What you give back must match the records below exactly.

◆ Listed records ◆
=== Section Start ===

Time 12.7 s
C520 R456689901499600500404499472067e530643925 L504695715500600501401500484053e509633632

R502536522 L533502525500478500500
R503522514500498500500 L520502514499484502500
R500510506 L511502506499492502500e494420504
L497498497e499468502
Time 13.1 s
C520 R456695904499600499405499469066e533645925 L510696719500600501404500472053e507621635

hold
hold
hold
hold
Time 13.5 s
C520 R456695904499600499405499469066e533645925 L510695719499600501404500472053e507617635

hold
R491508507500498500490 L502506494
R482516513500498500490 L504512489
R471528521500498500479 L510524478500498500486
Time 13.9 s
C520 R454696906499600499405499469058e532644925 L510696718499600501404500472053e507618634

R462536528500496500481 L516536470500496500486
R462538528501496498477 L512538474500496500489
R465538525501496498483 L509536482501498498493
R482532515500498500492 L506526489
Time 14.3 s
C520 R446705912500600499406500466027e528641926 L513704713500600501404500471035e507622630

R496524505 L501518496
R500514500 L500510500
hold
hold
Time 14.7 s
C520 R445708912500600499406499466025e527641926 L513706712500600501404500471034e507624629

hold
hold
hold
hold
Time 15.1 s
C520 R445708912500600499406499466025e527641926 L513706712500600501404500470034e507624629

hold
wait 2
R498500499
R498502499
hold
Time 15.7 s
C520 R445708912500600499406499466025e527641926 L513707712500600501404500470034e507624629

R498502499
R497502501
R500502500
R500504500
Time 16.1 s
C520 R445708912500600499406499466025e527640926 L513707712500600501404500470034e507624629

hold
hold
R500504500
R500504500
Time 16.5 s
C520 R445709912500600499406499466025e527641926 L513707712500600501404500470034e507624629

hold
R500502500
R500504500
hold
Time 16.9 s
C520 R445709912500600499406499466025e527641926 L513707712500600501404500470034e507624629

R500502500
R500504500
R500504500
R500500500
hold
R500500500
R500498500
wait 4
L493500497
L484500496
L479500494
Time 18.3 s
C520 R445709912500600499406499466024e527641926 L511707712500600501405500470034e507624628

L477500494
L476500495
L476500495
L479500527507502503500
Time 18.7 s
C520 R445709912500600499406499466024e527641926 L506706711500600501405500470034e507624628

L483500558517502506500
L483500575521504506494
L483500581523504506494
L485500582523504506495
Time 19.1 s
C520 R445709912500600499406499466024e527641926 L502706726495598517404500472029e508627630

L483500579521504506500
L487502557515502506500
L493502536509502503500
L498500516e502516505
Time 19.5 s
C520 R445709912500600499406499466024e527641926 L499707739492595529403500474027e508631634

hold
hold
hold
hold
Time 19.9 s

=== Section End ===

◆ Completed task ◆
Time 12.7 s
C520 R456689901499600500404499472067e530643925 L504695715500600501401500484053e509633632

R502536522 L533502525500478500500
R503522514500498500500 L520502514499484502500
R500510506 L511502506499492502500e494420504
L497498497e499468502
Time 13.1 s
C520 R456695904499600499405499469066e533645925 L510696719500600501404500472053e507621635

hold
hold
hold
hold
Time 13.5 s
C520 R456695904499600499405499469066e533645925 L510695719499600501404500472053e507617635

hold
R491508507500498500490 L502506494
R482516513500498500490 L504512489
R471528521500498500479 L510524478500498500486
Time 13.9 s
C520 R454696906499600499405499469058e532644925 L510696718499600501404500472053e507618634

R462536528500496500481 L516536470500496500486
R462538528501496498477 L512538474500496500489
R465538525501496498483 L509536482501498498493
R482532515500498500492 L506526489
Time 14.3 s
C520 R446705912500600499406500466027e528641926 L513704713500600501404500471035e507622630

R496524505 L501518496
R500514500 L500510500
hold
hold
Time 14.7 s
C520 R445708912500600499406499466025e527641926 L513706712500600501404500471034e507624629

hold
hold
hold
hold
Time 15.1 s
C520 R445708912500600499406499466025e527641926 L513706712500600501404500470034e507624629

hold
wait 2
R498500499
R498502499
hold
Time 15.7 s
C520 R445708912500600499406499466025e527641926 L513707712500600501404500470034e507624629

R498502499
R497502501
R500502500
R500504500
Time 16.1 s
C520 R445708912500600499406499466025e527640926 L513707712500600501404500470034e507624629

hold
hold
R500504500
R500504500
Time 16.5 s
C520 R445709912500600499406499466025e527641926 L513707712500600501404500470034e507624629

hold
R500502500
R500504500
hold
Time 16.9 s
C520 R445709912500600499406499466025e527641926 L513707712500600501404500470034e507624629

R500502500
R500504500
R500504500
R500500500
hold
R500500500
R500498500
wait 4
L493500497
L484500496
L479500494
Time 18.3 s
C520 R445709912500600499406499466024e527641926 L511707712500600501405500470034e507624628

L477500494
L476500495
L476500495
L479500527507502503500
Time 18.7 s
C520 R445709912500600499406499466024e527641926 L506706711500600501405500470034e507624628

L483500558517502506500
L483500575521504506494
L483500581523504506494
L485500582523504506495
Time 19.1 s
C520 R445709912500600499406499466024e527641926 L502706726495598517404500472029e508627630

L483500579521504506500
L487502557515502506500
L493502536509502503500
L498500516e502516505
Time 19.5 s
C520 R445709912500600499406499466024e527641926 L499707739492595529403500474027e508631634

hold
hold
hold
hold
Time 19.9 s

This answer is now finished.